Bagikan:

TRENGGALEK - Dinas Peternakan Kabupaten Trenggalek, Jawa Timur, berupaya mempertahankan populasi ternak sapi spesies lokal "galekan" kendati tidak masuk tipe unggul dan jumlahnya terus menurun.

"Saat ini jumlah sapi galekan tinggal 33 ekor. Kami ingin populasi ini bisa dipertahankan, bahkan ditingkatkan," kata Kepala Bidang Bina Produksi dan Usaha Peternakan Dinas Peternakan Kabupaten Trenggalek, Yoyon Hariyanto dilansir ANTARA, Jumat, 10 Februari.

Terus menurunnya populasi sapi galekan tidak lepas dari kualitas ternak dibanding sapi jenis lain, yang biasanya memiliki bobot lebih berat dan nilai jual tinggi di pasaran.

Berbeda dengan jenis lainnya, sapi galekan  cenderung berukuran lebih kecil dan nilai jual jauh lebih rendah. Akibatnya, minat peternak memelihara ataupun mengembangbiakkan sapi galekan juga rendah.

Di Indonesia galur sapi ada 13-an, salah satunya adalah sapi galekan. Galur sapi galekan ditetapkan berdasarkan Surat Keputusan Menteri Pertanian  Nomor 617/KPTS/PK.020/M/09/2020 tentang Penetapan Rumpun Sapi Galekan," katanya.

Keberadaan 33 ekor sapi galekan itu bahkan hanya ada di Unit Pelaksana Teknis Pembibitan dan Pengembangbiakan sapi galekan milik Dinas Pertanian Trenggalek.

Di masyarakat atau di peternak, populasinya diduga sudah tidak ada.

Upaya konservasi kini coba digiatkan pemerintah daerah melalui dinas peternakan lantaran populasi sapi lokal itu terus merosot drastis. Kondisi itu berbanding terbalik dengan populasi sapi galekan pada masa-masa sebelumnya.

"Populasi turun drastis dan dinas peternakan sejak 2014 fokus untuk penyelamatan dari ancaman kepunahan. Awalnya ada sekitar 5-6 ekor yang kami beli dari masyarakat dan saat ini sudah berkembang menjadi 33 ekor," katanya.

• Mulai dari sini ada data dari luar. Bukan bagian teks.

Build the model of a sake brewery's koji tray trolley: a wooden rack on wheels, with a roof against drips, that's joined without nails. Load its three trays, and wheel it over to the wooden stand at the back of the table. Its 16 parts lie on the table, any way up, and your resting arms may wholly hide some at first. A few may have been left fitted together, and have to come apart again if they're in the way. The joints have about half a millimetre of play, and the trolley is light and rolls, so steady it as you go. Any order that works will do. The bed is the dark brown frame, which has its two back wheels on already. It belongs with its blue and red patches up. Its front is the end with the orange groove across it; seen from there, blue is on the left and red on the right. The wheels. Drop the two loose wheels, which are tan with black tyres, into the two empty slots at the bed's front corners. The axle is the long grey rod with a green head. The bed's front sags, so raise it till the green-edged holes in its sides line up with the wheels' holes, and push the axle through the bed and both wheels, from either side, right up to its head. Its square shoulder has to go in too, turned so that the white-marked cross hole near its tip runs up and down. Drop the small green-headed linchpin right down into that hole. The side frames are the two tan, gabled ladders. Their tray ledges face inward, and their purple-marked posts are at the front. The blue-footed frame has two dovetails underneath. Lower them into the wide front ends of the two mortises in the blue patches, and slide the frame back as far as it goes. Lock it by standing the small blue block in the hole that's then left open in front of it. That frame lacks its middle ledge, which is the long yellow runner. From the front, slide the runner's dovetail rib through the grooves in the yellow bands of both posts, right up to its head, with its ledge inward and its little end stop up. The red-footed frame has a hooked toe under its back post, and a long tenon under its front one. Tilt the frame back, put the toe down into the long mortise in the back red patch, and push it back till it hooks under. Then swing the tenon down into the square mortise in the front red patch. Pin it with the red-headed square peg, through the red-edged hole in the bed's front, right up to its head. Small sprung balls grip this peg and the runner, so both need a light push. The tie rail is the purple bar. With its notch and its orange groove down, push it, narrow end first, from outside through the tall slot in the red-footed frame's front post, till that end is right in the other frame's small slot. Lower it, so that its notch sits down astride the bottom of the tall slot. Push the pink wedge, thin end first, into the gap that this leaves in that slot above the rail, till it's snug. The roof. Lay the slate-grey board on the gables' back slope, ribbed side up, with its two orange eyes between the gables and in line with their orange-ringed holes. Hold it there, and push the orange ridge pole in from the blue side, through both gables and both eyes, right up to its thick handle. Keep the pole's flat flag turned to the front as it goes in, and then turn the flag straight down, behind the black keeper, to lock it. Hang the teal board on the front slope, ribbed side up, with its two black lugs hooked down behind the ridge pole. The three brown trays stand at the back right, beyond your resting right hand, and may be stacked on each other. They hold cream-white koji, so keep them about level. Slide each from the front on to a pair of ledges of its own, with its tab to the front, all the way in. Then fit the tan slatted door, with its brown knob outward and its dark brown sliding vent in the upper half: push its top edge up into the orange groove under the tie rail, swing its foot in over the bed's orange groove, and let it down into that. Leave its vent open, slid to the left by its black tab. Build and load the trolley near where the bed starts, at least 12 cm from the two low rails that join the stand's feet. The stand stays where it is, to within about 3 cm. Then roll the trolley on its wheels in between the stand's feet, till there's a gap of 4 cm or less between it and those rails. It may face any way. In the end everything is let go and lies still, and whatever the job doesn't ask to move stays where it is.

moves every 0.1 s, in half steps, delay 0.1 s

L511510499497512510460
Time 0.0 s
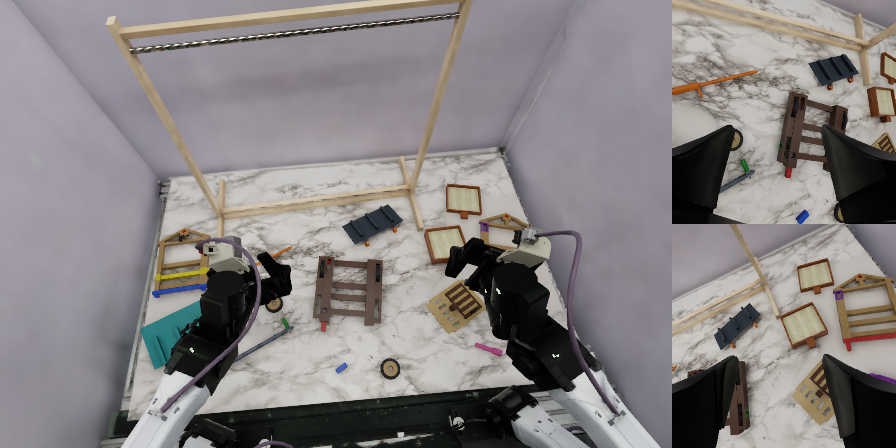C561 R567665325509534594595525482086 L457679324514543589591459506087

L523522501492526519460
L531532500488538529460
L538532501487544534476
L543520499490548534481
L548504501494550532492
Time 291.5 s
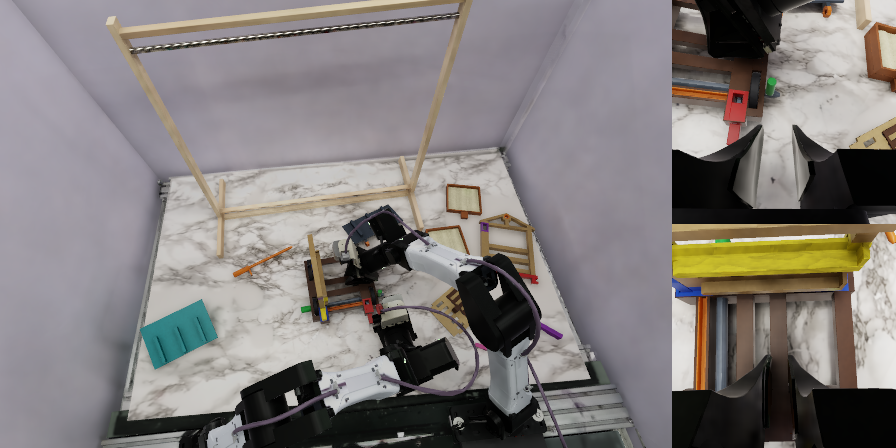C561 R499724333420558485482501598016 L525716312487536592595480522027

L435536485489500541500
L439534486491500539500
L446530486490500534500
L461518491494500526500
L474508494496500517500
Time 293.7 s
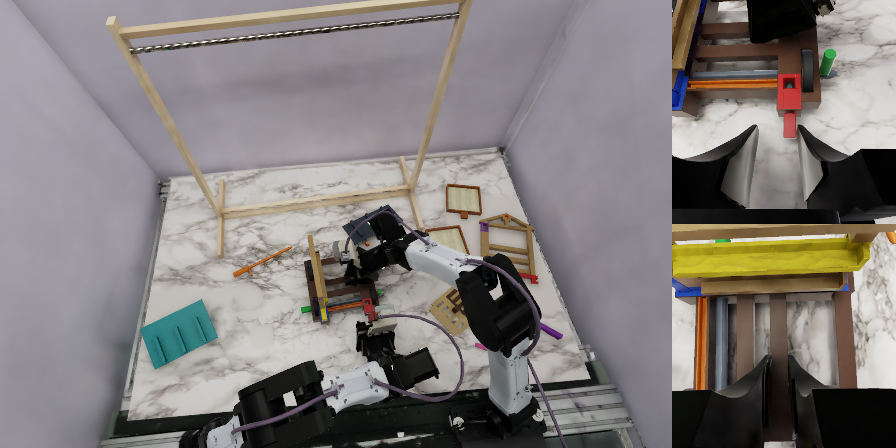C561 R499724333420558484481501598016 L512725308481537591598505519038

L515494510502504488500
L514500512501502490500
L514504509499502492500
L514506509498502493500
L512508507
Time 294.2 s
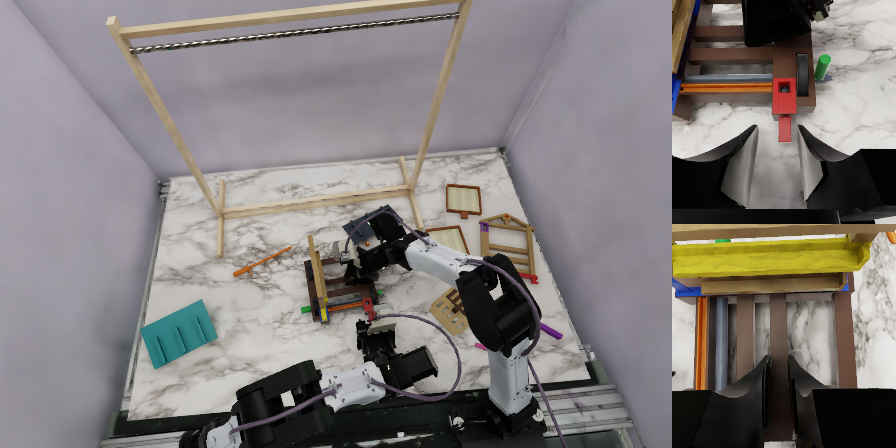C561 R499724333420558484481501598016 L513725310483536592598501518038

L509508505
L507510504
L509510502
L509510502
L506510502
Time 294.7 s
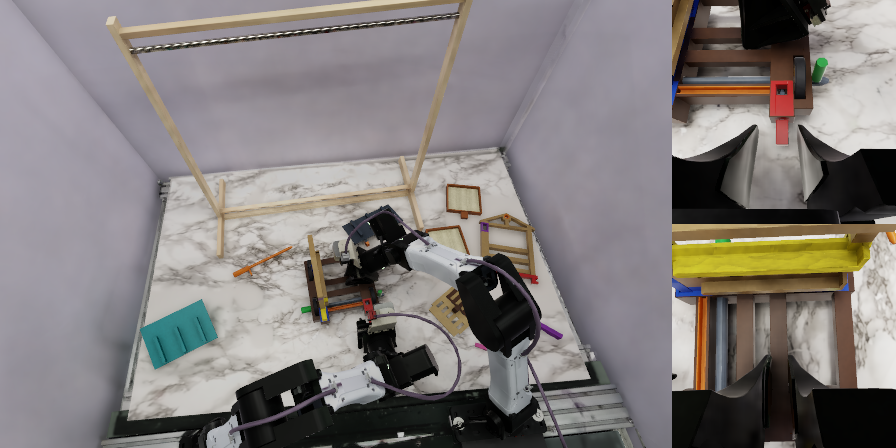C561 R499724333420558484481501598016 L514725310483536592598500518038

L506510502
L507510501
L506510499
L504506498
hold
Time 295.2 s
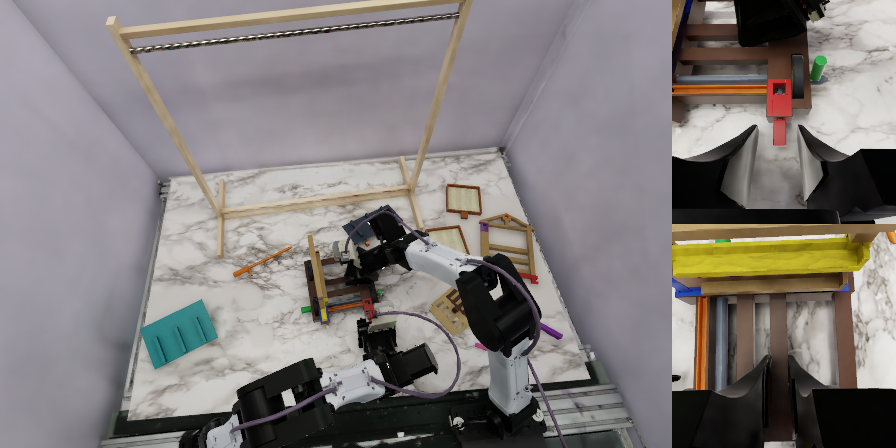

Menurut Yoyon, banyak faktor yang melatarbelakangi sehingga populasi sapi hasil perkawinan silang antara bos javanicus dan bos indicus di Trenggalek yang dikawinkan secara alami dan dipelihara masyarakat secara turun-temurun itu menurun dan jarang dijumpai di masyarakat.

Mulai dari harga jual yang rendah hingga bobot sapi yang lebih sedikit jika dibandingkan dengan sapi yang umumnya banyak dipelihara masyarakat.

"Karena keengganan masyarakat memelihara. Secara postur lebih kecil, lebih rendah ketimbang sapi eksotis dari luar negeri seperti limosin dan simental sehingga masyarakat beralih ke sapi itu. Selain itu juga pengaruh harga jual. Untuk bobot sapi galekan jantan biasanya antara 350-400 kilogram, betina sekitar 300-an kilogram, sedangkan limosin bisa sampai satu ton lebih," ujarnya.

Yoyon menyebutkan sapi yang persebarannya dulu banyak ditemui di kawasan pesisir selatan dan kawasan pegunungan Trenggalek itu mempunyai daya adaptasi yang baik terhadap lingkungan. Selain itu, sapi galekan juga disebut mudah berkembang biak sehingga menjadi salah satu keunggulan sapi galekan.

“Karena melewati adaptasi proses yang panjang karena sudah ratusan, berabad-abad sudah ada di Trenggalek. Mudah beradaptasi terkait makanan, lebih gampang bunting sebenarnya. Kemudian karena makanan murni (alam) sehingga lebih sehat,” ujarnya.

Saat ditetapkan Kementan sebagai sapi asli Trenggalek, jumlah sapi yang memiliki ciri khas garis hitam di sepanjang punggungnya dan warna putih kemerahan hingga kecokelatan itu sebanyak 71 ekor dengan rincian 20 ekor dewasa jantan, 41 ekor dewasa betina dan 10 ekor sapi muda.

Namun lambat laun populasi sapi itu menurun hingga dilakukan upaya konservasi. Sebab galekan menjadi salah satu kekayaan alam yang dimiliki Trenggalek sehingga harus terus dilestarikan.